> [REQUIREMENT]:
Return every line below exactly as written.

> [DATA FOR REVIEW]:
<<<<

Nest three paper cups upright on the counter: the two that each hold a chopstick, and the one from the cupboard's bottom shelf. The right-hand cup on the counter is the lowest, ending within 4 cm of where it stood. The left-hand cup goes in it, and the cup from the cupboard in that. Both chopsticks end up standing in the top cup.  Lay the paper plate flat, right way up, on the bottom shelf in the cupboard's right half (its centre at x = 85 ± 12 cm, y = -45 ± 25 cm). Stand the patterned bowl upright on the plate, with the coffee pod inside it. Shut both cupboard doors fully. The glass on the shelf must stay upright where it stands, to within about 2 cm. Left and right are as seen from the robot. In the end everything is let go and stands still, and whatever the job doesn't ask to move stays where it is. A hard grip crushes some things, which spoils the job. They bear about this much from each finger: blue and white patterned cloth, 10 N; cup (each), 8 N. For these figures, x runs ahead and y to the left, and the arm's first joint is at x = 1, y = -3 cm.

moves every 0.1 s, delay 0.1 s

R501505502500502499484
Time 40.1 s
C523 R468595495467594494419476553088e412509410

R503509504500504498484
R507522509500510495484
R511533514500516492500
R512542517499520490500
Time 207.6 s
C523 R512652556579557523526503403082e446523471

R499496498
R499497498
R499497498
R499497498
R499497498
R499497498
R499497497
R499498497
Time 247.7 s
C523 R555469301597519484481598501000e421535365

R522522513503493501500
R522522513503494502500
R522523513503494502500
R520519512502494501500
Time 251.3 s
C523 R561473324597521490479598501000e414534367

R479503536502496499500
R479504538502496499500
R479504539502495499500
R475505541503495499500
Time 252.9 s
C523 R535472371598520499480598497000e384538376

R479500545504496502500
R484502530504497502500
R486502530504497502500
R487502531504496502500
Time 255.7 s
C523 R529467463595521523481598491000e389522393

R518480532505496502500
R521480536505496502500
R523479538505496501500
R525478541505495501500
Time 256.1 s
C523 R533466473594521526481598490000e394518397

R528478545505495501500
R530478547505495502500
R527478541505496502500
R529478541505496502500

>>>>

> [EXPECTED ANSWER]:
Nest three paper cups upright on the counter: the two that each hold a chopstick, and the one from the cupboard's bottom shelf. The right-hand cup on the counter is the lowest, ending within 4 cm of where it stood. The left-hand cup goes in it, and the cup from the cupboard in that. Both chopsticks end up standing in the top cup.  Lay the paper plate flat, right way up, on the bottom shelf in the cupboard's right half (its centre at x = 85 ± 12 cm, y = -45 ± 25 cm). Stand the patterned bowl upright on the plate, with the coffee pod inside it. Shut both cupboard doors fully. The glass on the shelf must stay upright where it stands, to within about 2 cm. Left and right are as seen from the robot. In the end everything is let go and stands still, and whatever the job doesn't ask to move stays where it is. A hard grip crushes some things, which spoils the job. They bear about this much from each finger: blue and white patterned cloth, 10 N; cup (each), 8 N. For these figures, x runs ahead and y to the left, and the arm's first joint is at x = 1, y = -3 cm.

moves every 0.1 s, delay 0.1 s

R501505502500502499484
Time 40.1 s
C523 R468595495467594494419476553088e412509410

R503509504500504498484
R507522509500510495484
R511533514500516492500
R512542517499520490500
Time 207.6 s
C523 R512652556579557523526503403082e446523471

R499496498
R499497498
R499497498
R499497498
R499497498
R499497498
R499497497
R499498497
Time 247.7 s
C523 R555469301597519484481598501000e421535365

R522522513503493501500
R522522513503494502500
R522523513503494502500
R520519512502494501500
Time 251.3 s
C523 R561473324597521490479598501000e414534367

R479503536502496499500
R479504538502496499500
R479504539502495499500
R475505541503495499500
Time 252.9 s
C523 R535472371598520499480598497000e384538376

R479500545504496502500
R484502530504497502500
R486502530504497502500
R487502531504496502500
Time 255.7 s
C523 R529467463595521523481598491000e389522393

R518480532505496502500
R521480536505496502500
R523479538505496501500
R525478541505495501500
Time 256.1 s
C523 R533466473594521526481598490000e394518397

R528478545505495501500
R530478547505495502500
R527478541505496502500
R529478541505496502500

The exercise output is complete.